Binance Research noted that signals from the US-Iran ceasefire could extend the recent crypto recovery, with digital assets like Ethereum likely to outperform as risk appetite improves further.
However, the company also warned that caution remains necessary as Iranian officials have described the contacts as messaging rather than formal negotiations. According to the firm, Israel’s war aims remain more difficult than Washington’s, and the Islamic Revolutionary Guards’ threats against major American companies remain a perilous tail.
This view is very important to note as the war in Iran has led to the sharpest rise in oil price forecasts, with analysts now expecting Brent to average $82.85 per barrel in 2026, up from $63.85 in February.
Notably, Brent crude and US crude have both risen about 60% since the conflict began, a move that has directly contributed to inflation concerns and interest rate revisions in global markets.
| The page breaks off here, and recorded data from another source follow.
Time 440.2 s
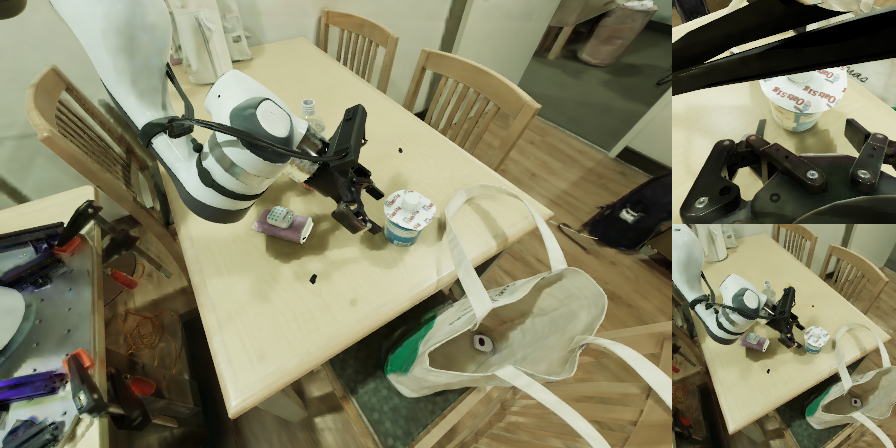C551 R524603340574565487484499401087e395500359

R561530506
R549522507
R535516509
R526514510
That dynamic makes April a tougher macro calendar than usual for Bitcoin traders. The Bureau of Labor Statistics calendar shows the March employment report on April 3, while the Federal Reserve’s April calendar includes minutes from the March 17-18 FOMC meeting on April 8, the April 15 Beige Book, and the next Fed meeting on April 28-29.
Any sign that higher energy costs feed into inflation expectations, or that the Fed becomes less willing to ease, would complicate matters for crypto’s recovery.
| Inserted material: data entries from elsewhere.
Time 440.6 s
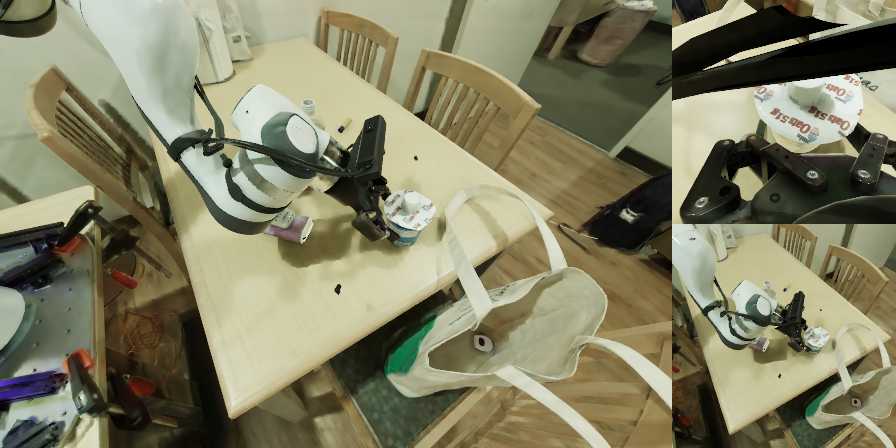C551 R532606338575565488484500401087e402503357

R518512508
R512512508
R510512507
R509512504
Bitcoin enters April with hope and downside protection
Against that backdrop, crypto traders are entering the new month with the hope that Bitcoin’s historic performance in April will provide a breathing space.
Facts from CoinGlass show that April has often been one of Bitcoin’s better months, with an average return of 33.4% and an average gain of 7.57%.
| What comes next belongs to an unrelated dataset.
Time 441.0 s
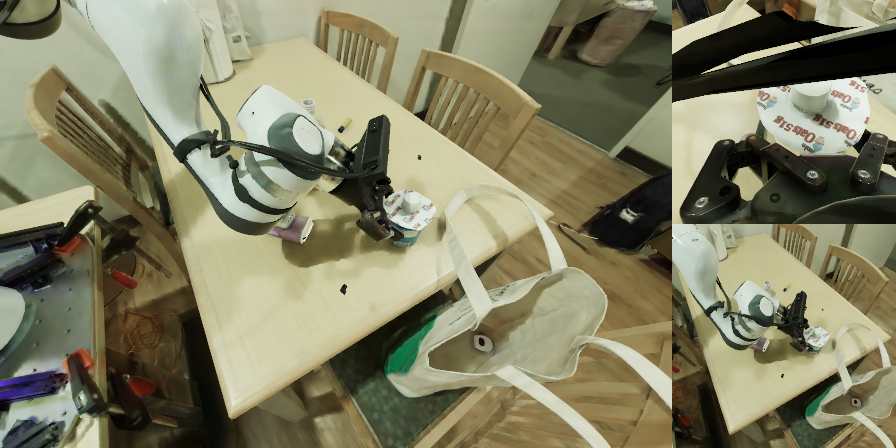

However, BIT, formerly Matrixport, has noted that these patterns have become less reliable in recent years, especially when assets enter the month with weak momentum.
According to the company, BTC’s Relative Strength Index (RSI) of nearly 47% puts the digital asset closer to last year’s starting point than the overheated conditions that preceded sharper corrections in previous cycles.
In practical terms, the firm expects volatility to rise following range-bound trading in March, as investors test whether the latest sell-off stabilizes or expands into a broader reversal.
The positioning of crypto traders in the options market reinforces that view. CME Group said Bitcoin options open interest in March showed about $660 million in calls against $240 million in puts, a nearly three-to-one ratio that pointed to demand for a recovery at the end of the first quarter.
However, the longer-term positioning is more defensive, with June expiration yielding more open interest than call options.
That view is consistent with how Bitcoin has traded in the first quarter. The market has shown enough buying interest to regain big round numbers after sharp dips, but not enough follow-through to quickly restore confidence.
That puts Bitcoin in a tough spot. Seasonal optimism and short-term relief are supporting the price, but the deeper support that typically sustains rallies is starting to look less reliable.
ETF and institutional flows have weakened
This lack of conviction is reflected in the institutional demand for the flagship digital asset.
Coin shares said Digital asset investment products recorded their first outflows in five weeks in the week to March 30, with $414 million leaving the sector. Bitcoin products accounted for $194 million of that total, although they still had a positive net inflow position of $964 million year to date.
CoinShares linked the reversal to a longer Iran conflict, higher inflation risk and a shift in market expectations toward the possibility of rate hikes rather than rate cuts by June.
Glassnode’s data points in the same direction. The analytics firm said the seven-day moving average of U.S. ETFs’ net flows turned negative early last week, with daily net outflows ranging from 200 to 500 Bitcoin.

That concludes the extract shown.